# CS 136 Tutorials - Spring 2007

## Tutorial 7: Midterm Review (June 15)

The main purpose of today's tutorial is to help prepare you for the midterm exam next week. However, do not assume that the topics covered here are exactly those on the exam. For more information on the exam, see the exams page.

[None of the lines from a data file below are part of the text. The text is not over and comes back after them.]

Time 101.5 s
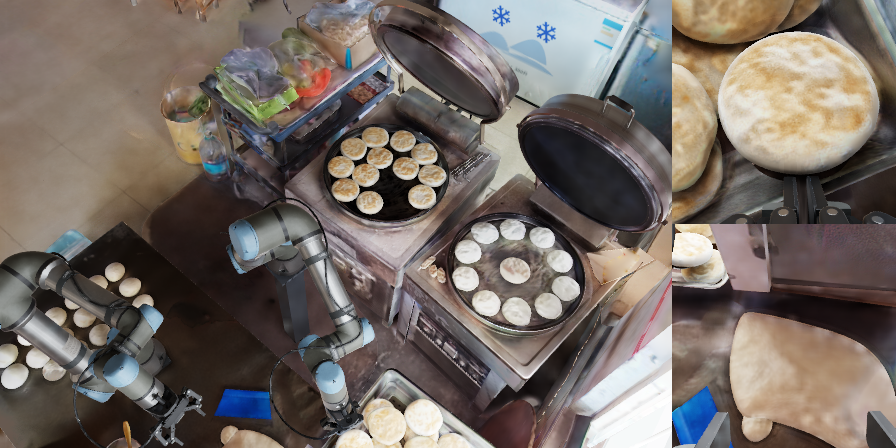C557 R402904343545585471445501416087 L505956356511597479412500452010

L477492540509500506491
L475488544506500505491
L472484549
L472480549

Make sure you understand all the components of the following description of the Simple Set abstract data type (ADT):

A Simple Set is a (possibly empty) set of numbers {s1,s2,..., sn}. There are two operations on Simple Sets, as follows:

• The member operation has two arguments: a number x and a Simple Set S = {s1,s2,..., sn}, with precondition "true". The postcondition is "true", and the value "true" is returned if and only if x is an element in the set S.
• The insert operation has two arguments: a number x and a Simple Set S = {s1,s2,..., sn}, with precondition that x is not in S. The postcondition is that x is in S, and no value is returned.

An implementation of the Simple Set ADT using an unordered list of numbers is given as class `ss-list%` in the skeleton code for today's tutorial.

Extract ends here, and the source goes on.